Just as traditional regression methods cannot be used to analyse count data, they cannot be used to determine the effects of covariates when dealing with so-called timing data. The following four books are standard references on the analysis of timing (or duration, event-time, failure time, survival, etc.) data and all include material on how to incorporate the effects of covariates in the basic models used to analyse these data.
Finite Mixture Models
McLachlan, and Peel (2000) provides an up-to-date account of the theory and applications of modelling using finite mixture distributions. Wedel and Kamakura (2000) has an extensive coverage of finite mixture models as applied to the problem of market segmentation.
Greene (1982) is basically a short monograph on the NBD and beta-binomial models, focusing both on the properties of these models and their application to practical marketing problems.
Ehrenberg (1988) is a treatise on the NBD and Dirichlet-multinomial models. However, the focus is on the descriptive (as opposed to predictive) application of these models and their ability to capture "empirical generalizations", downplaying the mathematics of the models. (An electronic copy of this book is available as part of Volume 5 of the Journal of Empirical Generalisations in Marketing Science.)
Massy, Montgomery, and Morrison (1970) focuses on Bernoulli models, Markov models, and timing models. While much of the material is now dated, its coverage of Markov models is perhaps still the best within the marketing literature.
The basic probability models used by marketing modellers are by no-means unique to marketing. Many fields (e.g., ecology, bibliometry) use many of the same types of models -- albeit with different data.
Klugman, Panjer, and Willmot (2004) is an excellent book that focuses on applications within the insurance industry. Mastery of the material in this book would result in a solid knowledge base that could be applied to marketing problems.
Morgan (2000) focuses on the development and application of stochastic models in the field of biology. Included in this book are a number of short MATLAB programmes that implement the various models discussed in the book.
Vose (2000) is a book on quantitative risk analysis using simulation methods. It includes chapters on the basic stochastic processes that are fundamental to risk analysis modelling, and the fitting of probability distributions to available data.
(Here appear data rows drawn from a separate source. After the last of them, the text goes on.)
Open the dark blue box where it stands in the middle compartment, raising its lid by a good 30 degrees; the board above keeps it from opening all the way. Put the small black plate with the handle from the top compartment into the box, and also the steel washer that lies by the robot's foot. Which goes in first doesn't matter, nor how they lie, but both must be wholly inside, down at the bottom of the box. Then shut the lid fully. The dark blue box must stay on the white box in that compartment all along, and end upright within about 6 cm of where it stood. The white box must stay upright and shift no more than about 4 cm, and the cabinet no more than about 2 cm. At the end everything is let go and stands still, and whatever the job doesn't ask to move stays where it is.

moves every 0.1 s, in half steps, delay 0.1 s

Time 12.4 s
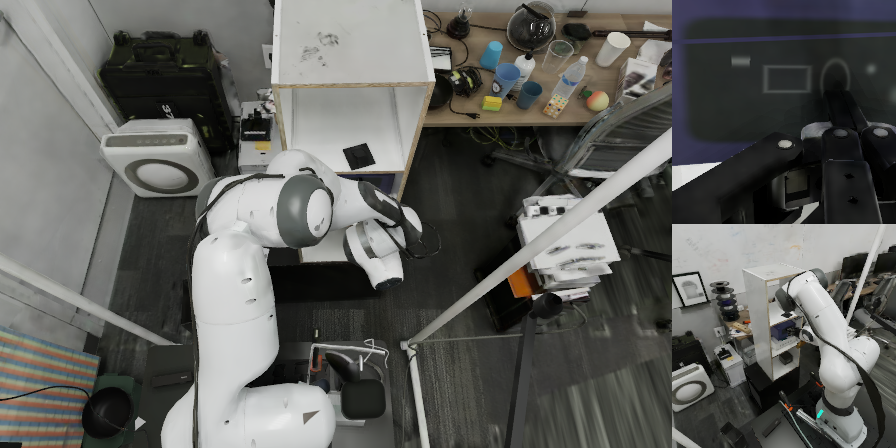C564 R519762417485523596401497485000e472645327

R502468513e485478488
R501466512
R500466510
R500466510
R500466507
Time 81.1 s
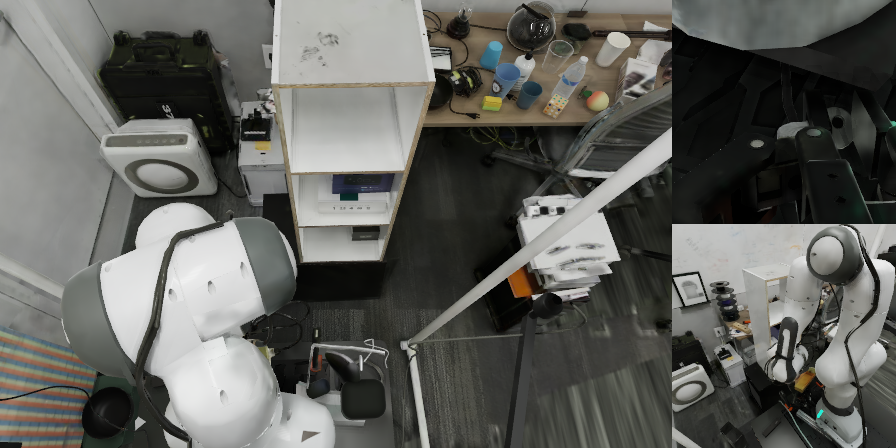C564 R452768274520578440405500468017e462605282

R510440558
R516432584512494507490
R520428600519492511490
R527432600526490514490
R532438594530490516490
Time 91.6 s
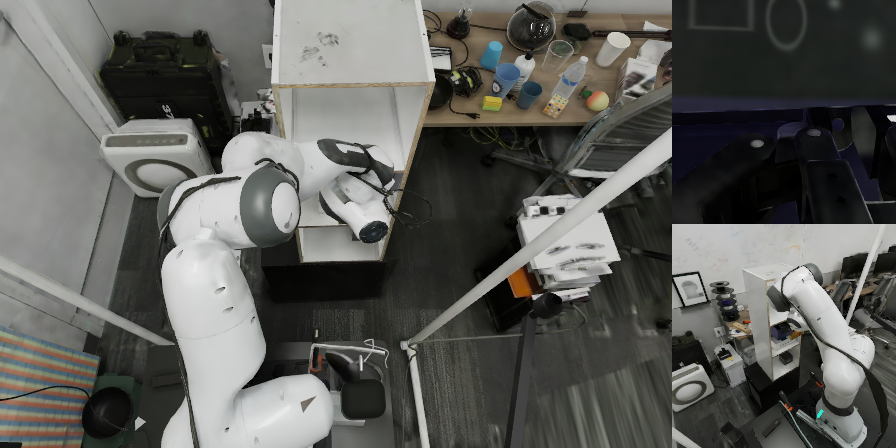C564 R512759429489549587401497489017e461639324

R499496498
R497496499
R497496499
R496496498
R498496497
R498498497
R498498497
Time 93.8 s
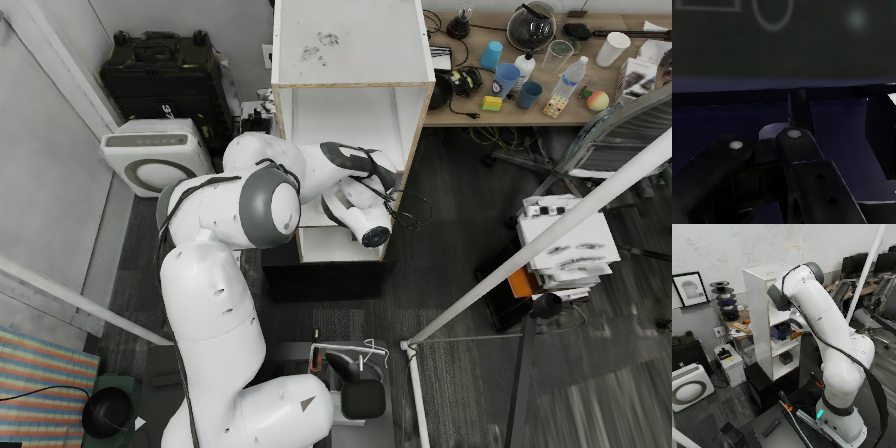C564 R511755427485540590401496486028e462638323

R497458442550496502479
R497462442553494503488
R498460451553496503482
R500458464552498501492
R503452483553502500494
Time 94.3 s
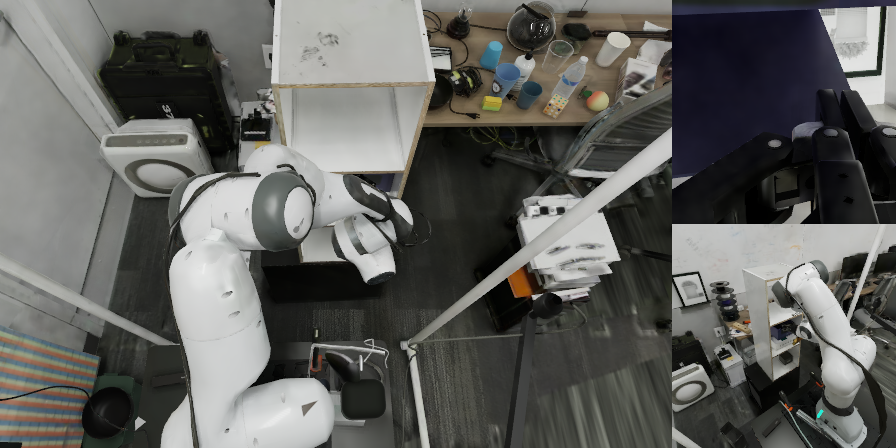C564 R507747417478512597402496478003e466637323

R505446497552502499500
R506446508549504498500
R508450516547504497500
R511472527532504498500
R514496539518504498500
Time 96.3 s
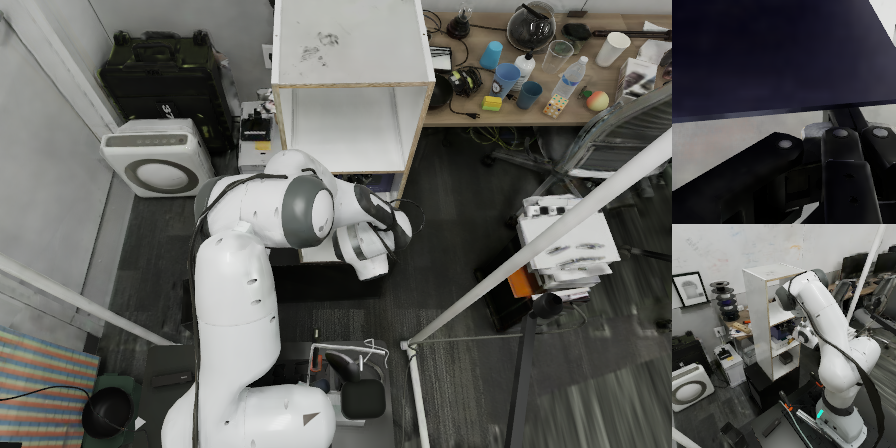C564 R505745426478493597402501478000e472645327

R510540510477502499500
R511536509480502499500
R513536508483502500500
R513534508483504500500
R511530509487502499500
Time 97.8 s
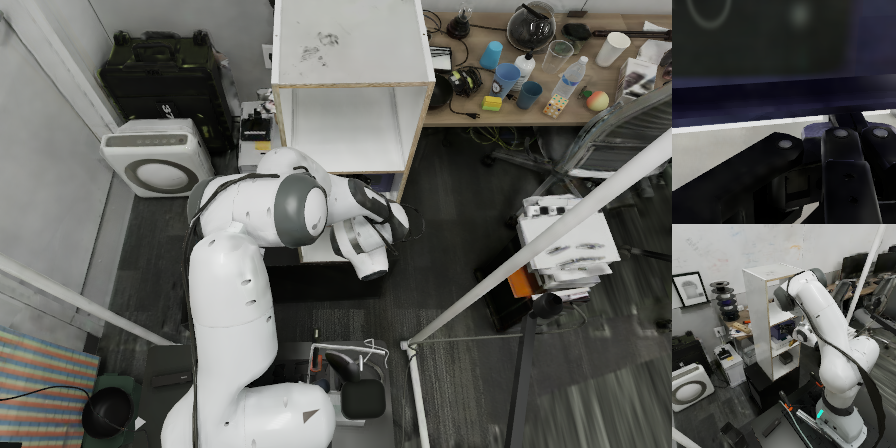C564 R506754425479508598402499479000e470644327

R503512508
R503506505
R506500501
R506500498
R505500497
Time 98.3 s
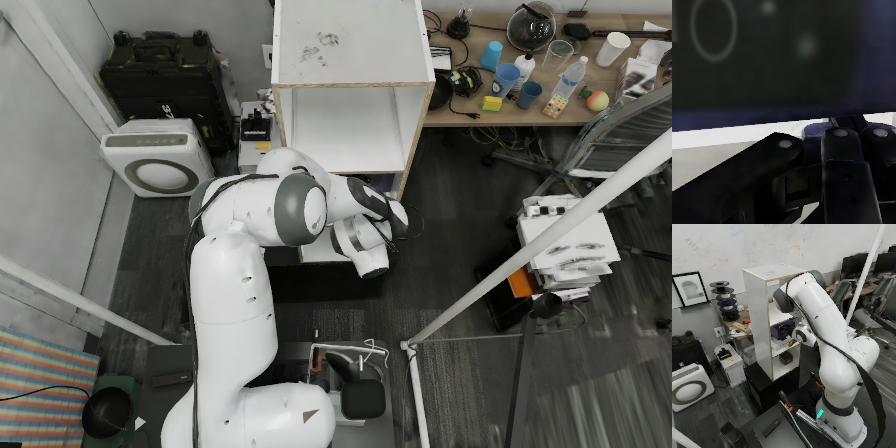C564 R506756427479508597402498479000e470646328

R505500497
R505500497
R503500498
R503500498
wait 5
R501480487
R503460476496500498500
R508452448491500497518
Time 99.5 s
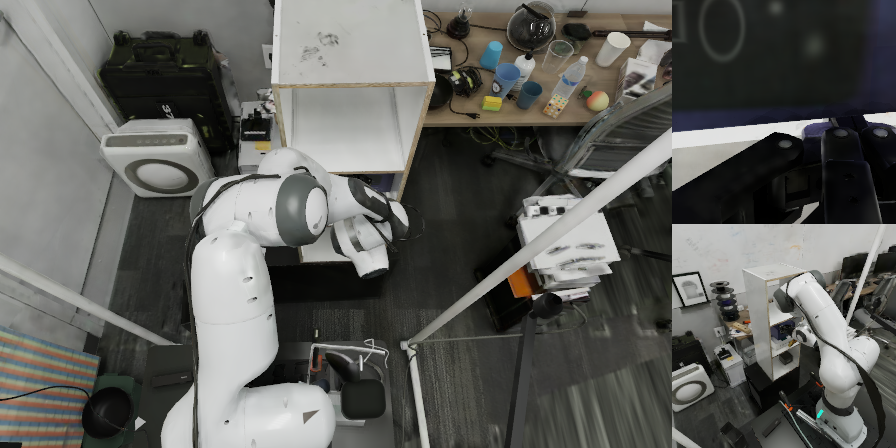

When working with probability models that seek to capture multiple behavioural components (e.g., counting and choice), it is common to come across some non-standard mathematical functions (e.g., the Gaussian hypergeometric function). Abramowitz and Stegun (1972) is a classic -- and very cheap -- reference for such functions. A project is underway at the (US) National Institute of Standards and Technology to develop a replacement for this book; see http://dlmf.nist.gov/. (Note: the Wolfram Functions Site is also a great reference for anyone working with special mathematical functions.)
In the process of developing such models, it is common to be faced by some rather scary integrals. An extremely useful reference is Gradshteyn and Ryzhik (2000), as it is probably the best compilation of integrals and their solutions in existence. It is very likely that, whatever integral you are trying to solve, the answer will be in this book!
A basic familiarity with calculus is necessary to really work with probability models. Thompson and Gardner (1998) is a revised edition of Thompson's classic introduction to calculus. This very readable book serves as a primer, or as a refresher for anyone who studied calculus "years ago" and has forgotten it.
MATLAB is an excellent software package for high-performance numerical computation and visualization. As the title suggests, Pratap (2002) provides a quick introduction to MATLAB. Sigmon and Davis (2002) is a handy pocket-sized (literally) introductory reference. (Note that new editions of both books will be appearing in 2005, in light of the release MATLAB 7.) Martinez and Martinez (2002) is a useful book for anyone interested in using MATLAB to develop statistical models.